Carney has a point that such accusations are leveled at each administration. But notice his answer to the second question there. His rebuttal to the press taking offense at his boss’s attempts to prevent them from accessing information is that, hey, some stories are still getting through. In other words, the Obama administration’s information suppression isn’t perfect, and therefore isn’t objectionable. Come back to him when he’s put you completely out of business, and maybe you’ll have a point.
It’s kind of an amazing answer when you think about it. But it’s also completely characteristic of this administration. Carney was a journalist. And like most journalists, he went to work for President Obama. (That’s an exaggeration: most journalists may have wanted a job doing officially what they were doing unofficially–spinning shamelessly for Obama–but only a select couple dozen got the opportunity to fulfill their dream of silencing a free press and spouting robotic talking points.)
Perhaps unsurprisingly, Carney’s response–that sometimes news is occasionally produced despite Obama’s best efforts–has not convinced journalism groups. Via George Washington Professor Jonathan Turley, 38 such groups have sent Obama a joint letter of protest. They write:
You recently expressed concern that frustration in the country is breeding cynicism about democratic government. You need look no further than your own administration for a major source of that frustration – politically driven suppression of news and information about federal agencies. We call on you to take a stand to stop the spin and let the sunshine in.
Turley comments:
Once again, the White House has a virtually army of commenters and blog surfers who continually deflect such criticism by referring to how much worse the Republicans are or simply changing the subject. However, the mounting attacks on civil liberties by this Administration has gutted the foundational principles of the Democratic party and virtually destroyed the American civil liberties movement. What is left the power of personality over principle. However, this will not our last president. When he leaves, he will leave little in his wake beyond hypocrisy for those who have remained silent in the face of the abuses. It is the victory of the “blue state/red state” construct that maintain the duopoly of the two parties. Each party excuses its failures by referring to the other as the worst of two evils. For years, Democrats and liberals have supported Obama as he has attacked the defining values that were once the Democratic party. The fact that this letter is even necessary is a shocking statement on the state of American press freedom.

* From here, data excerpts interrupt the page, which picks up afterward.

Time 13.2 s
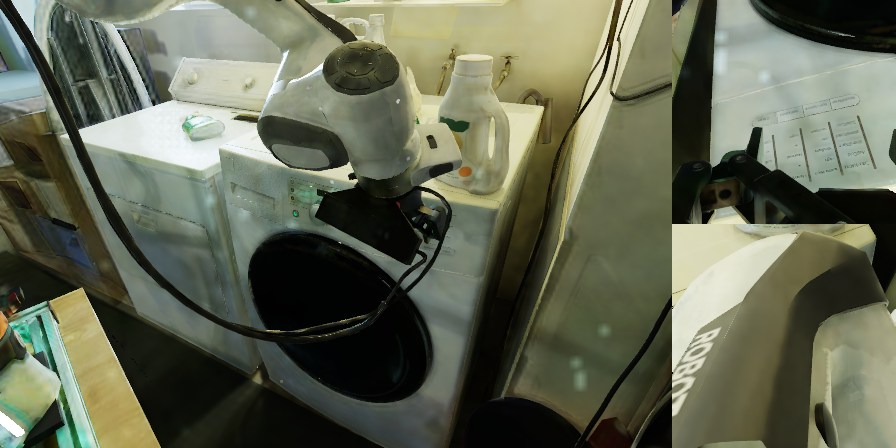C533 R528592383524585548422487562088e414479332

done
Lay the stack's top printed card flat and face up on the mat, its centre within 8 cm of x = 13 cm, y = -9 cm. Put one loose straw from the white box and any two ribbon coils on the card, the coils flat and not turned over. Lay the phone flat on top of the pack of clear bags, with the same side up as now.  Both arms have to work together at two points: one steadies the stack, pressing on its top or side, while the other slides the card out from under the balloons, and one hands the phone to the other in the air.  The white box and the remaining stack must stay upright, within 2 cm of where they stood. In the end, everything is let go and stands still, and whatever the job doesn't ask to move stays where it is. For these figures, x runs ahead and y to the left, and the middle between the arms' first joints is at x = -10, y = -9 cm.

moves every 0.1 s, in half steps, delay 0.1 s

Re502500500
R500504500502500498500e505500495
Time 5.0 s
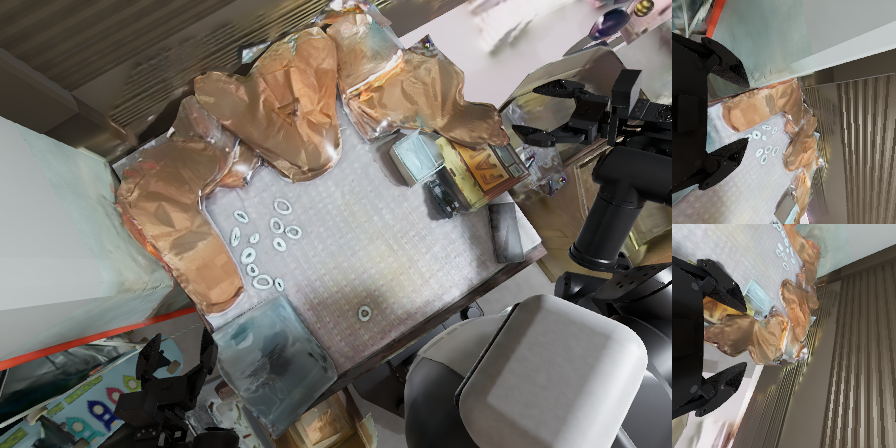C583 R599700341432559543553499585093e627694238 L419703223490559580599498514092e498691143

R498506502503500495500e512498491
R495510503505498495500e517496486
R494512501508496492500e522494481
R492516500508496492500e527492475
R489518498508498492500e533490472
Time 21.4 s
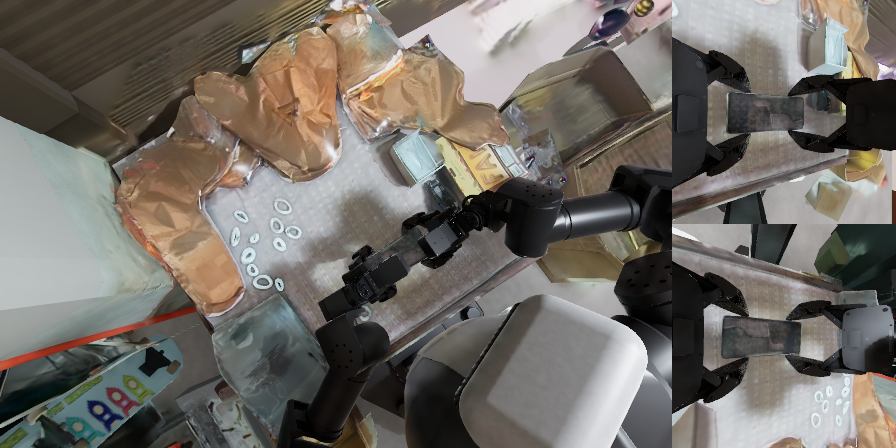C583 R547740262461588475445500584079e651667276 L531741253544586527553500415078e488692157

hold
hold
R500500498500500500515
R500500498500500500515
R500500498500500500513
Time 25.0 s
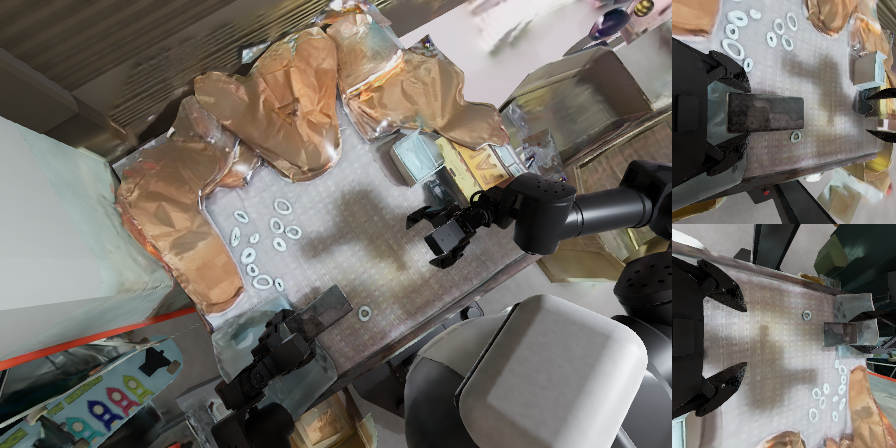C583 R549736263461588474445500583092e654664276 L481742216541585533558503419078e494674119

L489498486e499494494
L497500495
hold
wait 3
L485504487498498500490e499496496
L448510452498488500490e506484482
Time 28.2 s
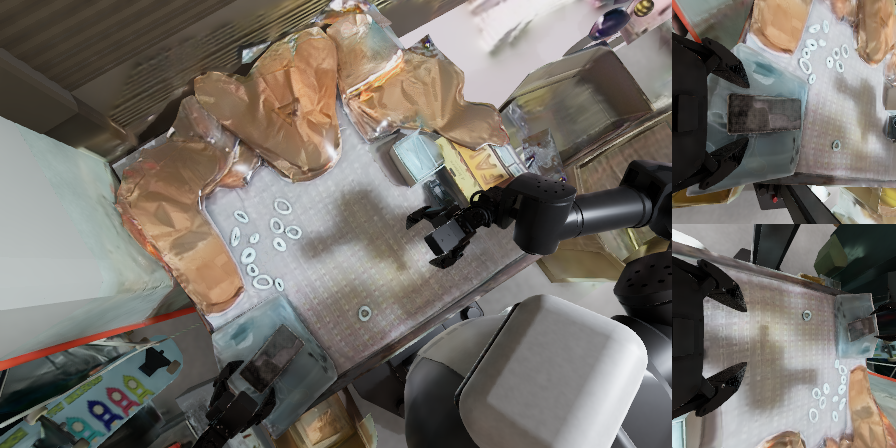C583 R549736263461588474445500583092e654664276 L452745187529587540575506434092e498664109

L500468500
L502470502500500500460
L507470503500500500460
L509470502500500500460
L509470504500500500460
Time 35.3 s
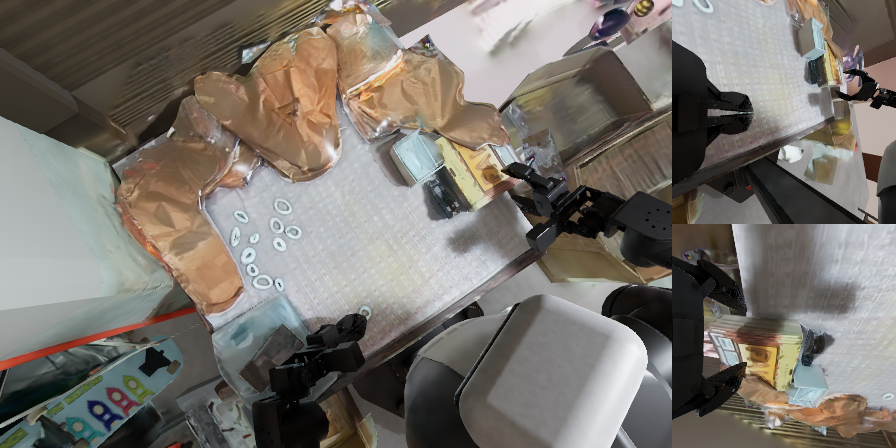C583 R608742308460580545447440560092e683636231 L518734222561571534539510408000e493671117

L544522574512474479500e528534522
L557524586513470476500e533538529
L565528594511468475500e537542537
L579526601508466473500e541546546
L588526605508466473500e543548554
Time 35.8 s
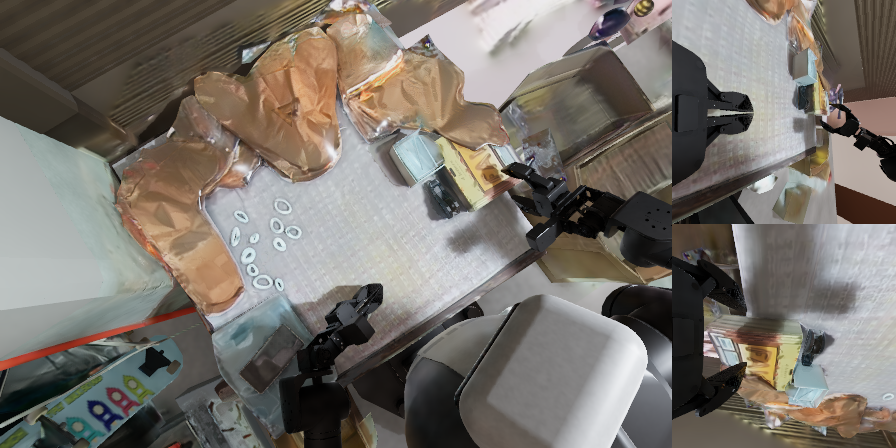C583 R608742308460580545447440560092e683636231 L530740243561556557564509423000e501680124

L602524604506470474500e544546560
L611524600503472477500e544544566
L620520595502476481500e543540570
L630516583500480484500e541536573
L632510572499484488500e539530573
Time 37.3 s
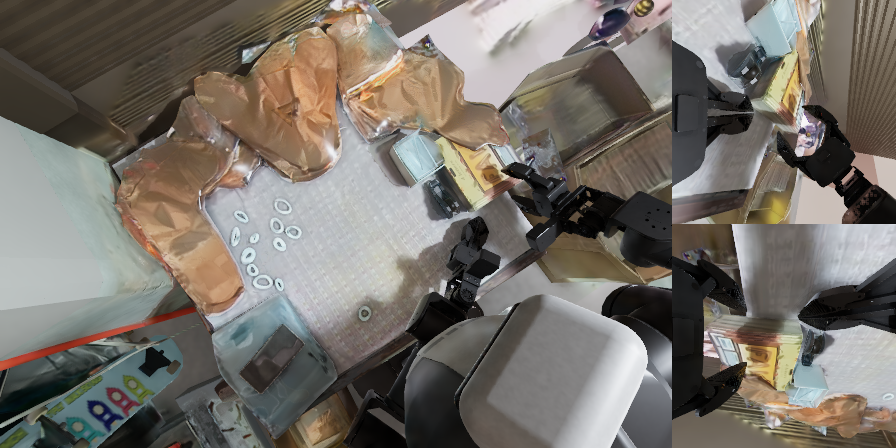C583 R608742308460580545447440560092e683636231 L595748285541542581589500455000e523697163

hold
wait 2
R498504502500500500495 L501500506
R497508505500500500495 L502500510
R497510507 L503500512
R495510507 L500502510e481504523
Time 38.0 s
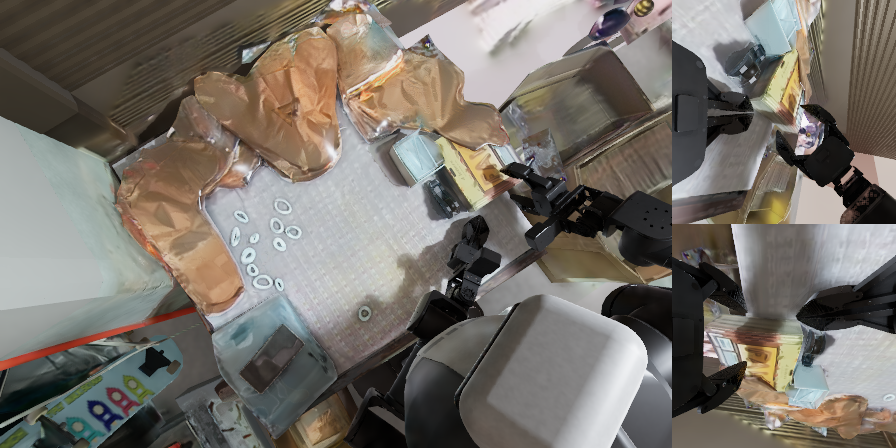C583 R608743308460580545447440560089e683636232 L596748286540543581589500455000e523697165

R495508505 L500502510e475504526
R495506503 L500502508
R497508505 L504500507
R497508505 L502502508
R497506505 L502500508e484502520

Turley makes an important point, not only about press freedom itself but by the partisan nature of excuse-making. We often play the game of “what if a Republican did this?” Well, barring an American metamorphosis into a one-party state, a Republican will at some point be in that position. Obama will have set a precedent in his at times ridiculously obsessive control of the news, and the Democrats will have not only enabled or defended it, but the left-leaning journalists among them will have been lining up for jobs to help them do so.